Dunnhumby is the richest public retail dataset for customer analytics. Household demographics, coupon redemption records, and campaign exposure logs make promotion-response modeling possible in ways most public datasets cannot support. The dataset is genuinely multi-table: careless joins multiply rows and corrupt aggregates. Validate join cardinality before you build training features. The 2-year window is also modest for long-horizon CLV modeling — supplement with synthetic cohort extension if you need more purchase history per customer.

Online Retail II (UCI)

Volume: ~1M transactions; 5,628 customers; 2009–2011; UK-based online gift wholesaler Access: Free

Format: XLSX (CSV-convertible)

Task Fit: RFM segmentation, basket analysis, customer churn, cohort modeling

Online Retail II is a clean transaction log — line items, quantities, prices, customer IDs, and invoice timestamps across two years. It is standard for RFM analysis and market basket mining. The main limitation is retailer type: a gift wholesaler operates on bulk-order logic with a B2B-skewed customer base, which differs substantially from grocery, fashion, or general merchandise retail. Before drawing behavioral conclusions, confirm whether your domain's purchase patterns hold in this context.

Recommendations and Ranking

YOOCHOOSE (RecSys Challenge 2015)

Volume: 33M click events; 1.15M buy events; ~9M sessions; e-commerce platform (retailer undisclosed)

Access: Free

Format: CSV (two files: clicks log and buy log)

Task Fit: Session-based recommendation, click-through rate prediction, buy conversion modeling

YOOCHOOSE is the standard starting point for session-based recommendation research. The explicit split between click events and buy events lets you model not just what users browse but what they convert on — a more useful training signal for most e-commerce teams. A large library of published baselines exists from 2015 onward. The retailer is not disclosed and item metadata is not provided, which blocks content-aware approaches. Build your session-based baseline here, then validate on a dataset with item features.

RetailRocket E-Commerce Dataset

Volume: 2.8M events; 1.4M unique visitors; ~235K unique items; item category properties included for a subset

Access: Free (Kaggle account required)

Format: CSV (events log + item property tables)

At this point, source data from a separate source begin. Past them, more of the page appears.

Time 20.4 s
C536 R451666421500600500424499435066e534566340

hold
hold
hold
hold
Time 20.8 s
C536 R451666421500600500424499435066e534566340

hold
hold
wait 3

Task Fit: Session-based recommendations, event-level click and purchase modeling, content-aware filtering

RetailRocket is compact enough to train quickly and has the item metadata that YOOCHOOSE lacks — product category and property values for a subset of the catalog. The combination of click, add-to-cart, and transaction events in one log makes funnel-level feature engineering straightforward. The tradeoff is scale: at ~1.4M visitors, the interaction matrix is sparse for long-tail items. Test your model's behavior on those tail items explicitly — they tend to degrade fastest in production.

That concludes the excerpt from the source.